My example was supposed to be where a father and son jointly authored a book, and I had two different formats of the same book, each listing only one of the two authors. So the authors were correct, but not all joint authors were listed. The book was the same, but the authors matched.

I have lots of similar cases. In my pre-Calibre days, when I relied on filename/folder indexing, I named my ebook files with only a single author, and I made multiple copies of each book, when I had multiple authors.
That way I could find the book under each author. When I imported those books into Calibre, each multiple-author book came in multiple times with single authors. I've been slowly merging them and fixing the authorship.

Quote:

...
So I think it is safer to not apply the author exclusion list to book searches and let the user make book based exemptions instead.

Agreed (It looks like you are way beyond this by now)

kiwidude · 04-19-2011, 10:08 AM

That all sounds great thanks. One more related question. Is there a robust way for me to know if the user has a custom versus a saved search selected at the time they find duplicates? As I have to call a different function to restore the value so I need to know which it is. My hack I use currently will break with your change.

Excellent point on the alternative place to hook the event from thanks.

chaley · 04-19-2011, 10:33 AM

Quote:

Originally Posted by kiwidude

That all sounds great thanks. One more related question. Is there a robust way for me to know if the user has a custom versus a saved search selected at the time they find duplicates? As I have to call a different function to restore the value so I need to know which it is. My hack I use currently will break with your change.

If the index is 2 and the first char is a *, it is a custom search. Be sure to remove the star before you restore the text.

Are you going to restore the search even if it wasn't active? My feeling is that you don't need to. In fact, after some reflection I wonder if you need to restore the restriction at all. The user can easily do that manually if desired.

kiwidude · 04-19-2011, 10:42 AM

Typing on my phone so apologies if my wording confused. I never restore a search but I do restore the restriction which might have been from a custom search. Your suggested code is what I would have done but wanted to make sure I wasn't missing something. It would be too weird for the clear search button to actually result in a search

kiwidude · 04-19-2011, 12:44 PM

This hopefully fixes two issues without introducing new ones:

Clicking in the tag browser exits duplicates mode
Seeing a 'None' message when the last result is merged

The first item is as per previous posts - you can either manually change a search restriction or click the clear button in the gui to exit search mode. I've made this change in such a way (temporarily) that it should work for people both running 0.7.56 and running from source with Charles's changes to the restrictions dropdown today.

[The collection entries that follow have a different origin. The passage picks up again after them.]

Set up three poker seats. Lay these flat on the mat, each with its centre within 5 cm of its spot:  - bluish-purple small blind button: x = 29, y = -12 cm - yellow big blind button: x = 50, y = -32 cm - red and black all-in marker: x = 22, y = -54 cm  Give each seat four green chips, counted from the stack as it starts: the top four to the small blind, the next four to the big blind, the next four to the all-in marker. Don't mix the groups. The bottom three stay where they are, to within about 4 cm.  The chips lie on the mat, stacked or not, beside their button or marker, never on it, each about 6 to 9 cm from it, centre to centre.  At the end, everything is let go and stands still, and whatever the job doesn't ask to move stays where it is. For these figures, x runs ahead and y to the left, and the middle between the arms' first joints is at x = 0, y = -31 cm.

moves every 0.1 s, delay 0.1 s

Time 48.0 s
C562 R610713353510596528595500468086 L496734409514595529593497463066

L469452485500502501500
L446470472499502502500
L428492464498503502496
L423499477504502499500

kiwidude · 04-20-2011, 10:01 AM

Ok, so I have an implementation put together for supporting "author duplicate" (ignore title) searches. And it seems to actually work without having to completely start all over again, which is both surprising and gratifying.

My plan was to add the following algorithms:
- ignore title, similar author
- ignore title, fuzzy author

However having implemented the first to reuse the same "similar author" logic that I am using for "similar title, similar author" I noticed some unexpected fuzziness

Specifically, for my initial implementation of "similar author" for this plugin to get up and running I decided just to invoke Kovid's author simplifying algorithm used for metadata retrieval (in ebooks/metadata/sources/base.py in the Source class of get_author_tokens()).

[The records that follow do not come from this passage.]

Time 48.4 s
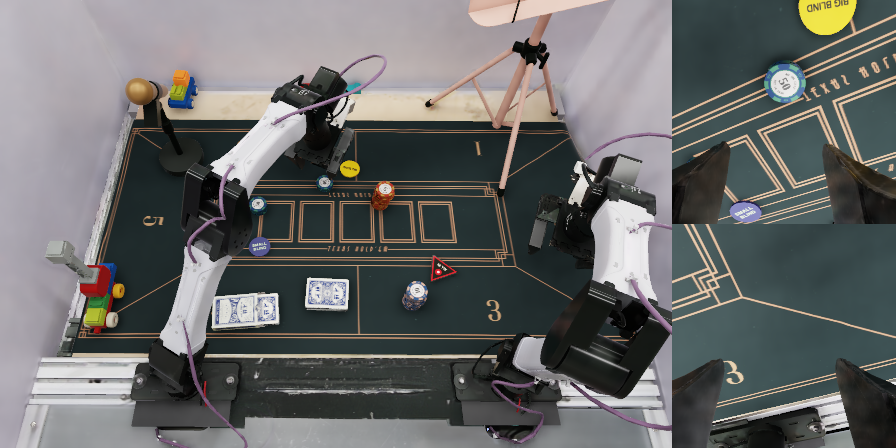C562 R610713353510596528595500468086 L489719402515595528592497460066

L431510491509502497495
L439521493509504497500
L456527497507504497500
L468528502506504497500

What I found however is that I think it is a bit too fuzzy/aggressive for a "similar" author search. Specifically what it does that goes across my personal desire for "similar" is that it removes initials. So for example "J. Smith" becomes "Smith" and would match with "W. Smith" in a duplicate search.

Which brings the question of how fuzzy wuzzy does each algorithm go

So - my suggestion is that "similar authors" will use the same logic as get_author_tokens, but not strip initials. So that will be left with handling removing punctuation, different spacing and reversal of names like LN,FN to FN LN.

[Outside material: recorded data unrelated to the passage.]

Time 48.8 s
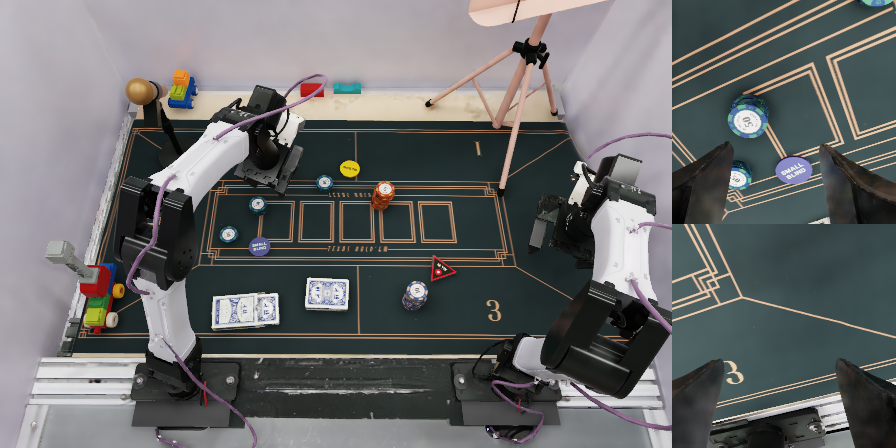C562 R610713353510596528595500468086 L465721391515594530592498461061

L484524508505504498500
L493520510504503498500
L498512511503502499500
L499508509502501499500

Then the "fuzzy authors" algorithm, would be left to be more aggressive. Either it could attempt to determine a "last name" and ignore everything else (and yes I know there are lots of issues with determining the "last" name with Jr. etc but we could if wanted attempt to cater for some common cases). Or slightly more usefully it could take the last name and prefix it with one initial, being either the first letter of the first name or first initial, whatever is found.

So W. Smith / Wayne Smith / Smith, W. would all match under either fuzzy proposal. However W. Smith / S. Smith would not return as a match under the second.

Or perhaps you have different ideas for "similar" and "fuzzy". What are your thoughts?

The attached plugin version has no changes to the "similar" logic so you can see for yourself. Other changes I made to support ignore title logic:

A new menu item of Show author exemptions (so you can see author exemptions or book exemptions)
Manage exemptions dialog displays any author exemptions for the selected book
Choosing an author based search will display/expand the authors node in the tag browser (let me know if you like that and/or want it to actually highlight the author under consideration)
Removing an exemption using the right-click menu removes all book or author exemptions found for that selection. It seemed simpler from a user perspective than two different menu items, and you can see what it is removing in the details window
Various other internal tweaks to support all the changes

As per usual I may have accidentally introduced some new quirks with this version, but I really wanted to get something out there for feedback so your patience and understanding is appreciated

.

chaley · 04-20-2011, 10:26 AM

I thought fuzzy wuzzy was a bear, not a duck.

Quote:

Originally Posted by kiwidude

What I found however is that I think it is a bit too fuzzy/aggressive for a "similar" author search. Specifically what it does that goes across my personal desire for "similar" is that it removes initials. So for example "J. Smith" becomes "Smith" and would match with "W. Smith" in a duplicate search.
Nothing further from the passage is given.